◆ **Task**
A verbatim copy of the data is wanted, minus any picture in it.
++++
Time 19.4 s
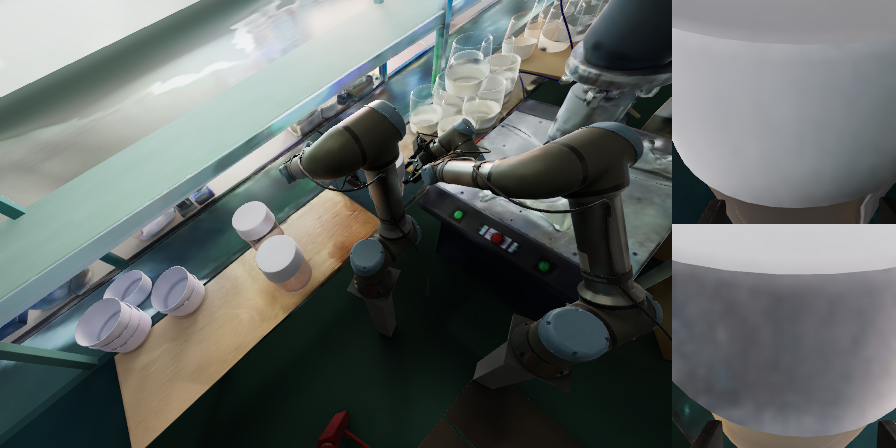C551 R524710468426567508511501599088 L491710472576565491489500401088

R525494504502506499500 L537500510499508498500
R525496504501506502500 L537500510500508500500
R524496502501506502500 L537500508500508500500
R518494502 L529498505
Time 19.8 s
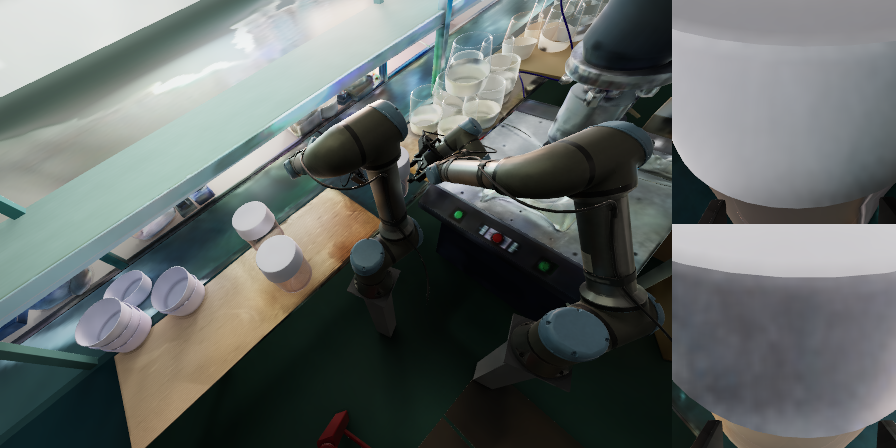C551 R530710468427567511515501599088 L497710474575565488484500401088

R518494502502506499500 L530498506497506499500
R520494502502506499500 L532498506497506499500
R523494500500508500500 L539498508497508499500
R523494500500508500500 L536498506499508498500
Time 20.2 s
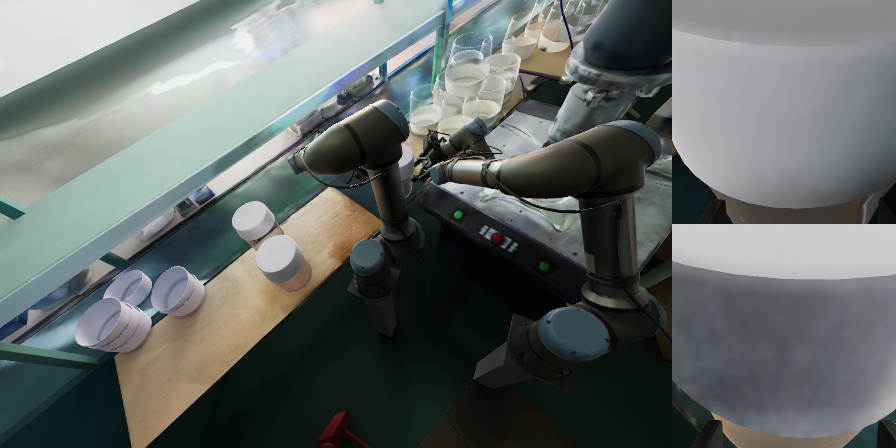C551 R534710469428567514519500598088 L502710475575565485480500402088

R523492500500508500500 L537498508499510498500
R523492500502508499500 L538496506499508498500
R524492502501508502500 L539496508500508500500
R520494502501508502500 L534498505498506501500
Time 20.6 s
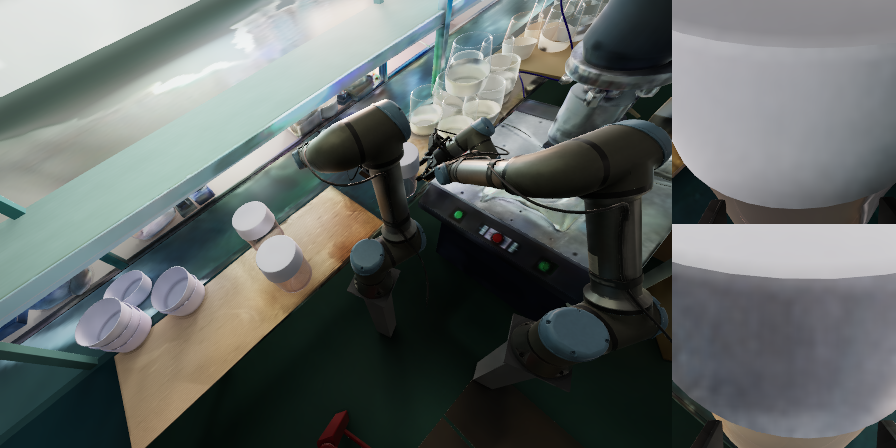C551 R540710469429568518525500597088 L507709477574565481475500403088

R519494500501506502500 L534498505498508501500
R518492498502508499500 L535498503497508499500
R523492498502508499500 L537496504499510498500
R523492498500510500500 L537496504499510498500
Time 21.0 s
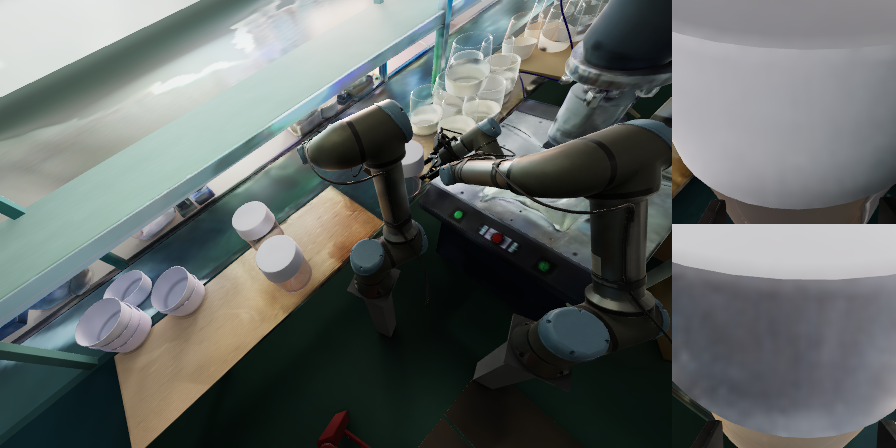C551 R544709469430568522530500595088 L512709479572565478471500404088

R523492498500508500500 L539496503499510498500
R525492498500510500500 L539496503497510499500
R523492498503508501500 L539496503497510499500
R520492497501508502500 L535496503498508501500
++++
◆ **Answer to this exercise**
Time 19.4 s
C551 R524710468426567508511501599088 L491710472576565491489500401088

R525494504502506499500 L537500510499508498500
R525496504501506502500 L537500510500508500500
R524496502501506502500 L537500508500508500500
R518494502 L529498505
Time 19.8 s
C551 R530710468427567511515501599088 L497710474575565488484500401088

R518494502502506499500 L530498506497506499500
R520494502502506499500 L532498506497506499500
R523494500500508500500 L539498508497508499500
R523494500500508500500 L536498506499508498500
Time 20.2 s
C551 R534710469428567514519500598088 L502710475575565485480500402088

R523492500500508500500 L537498508499510498500
R523492500502508499500 L538496506499508498500
R524492502501508502500 L539496508500508500500
R520494502501508502500 L534498505498506501500
Time 20.6 s
C551 R540710469429568518525500597088 L507709477574565481475500403088

R519494500501506502500 L534498505498508501500
R518492498502508499500 L535498503497508499500
R523492498502508499500 L537496504499510498500
R523492498500510500500 L537496504499510498500
Time 21.0 s
C551 R544709469430568522530500595088 L512709479572565478471500404088

R523492498500508500500 L539496503499510498500
R525492498500510500500 L539496503497510499500
R523492498503508501500 L539496503497510499500
R520492497501508502500 L535496503498508501500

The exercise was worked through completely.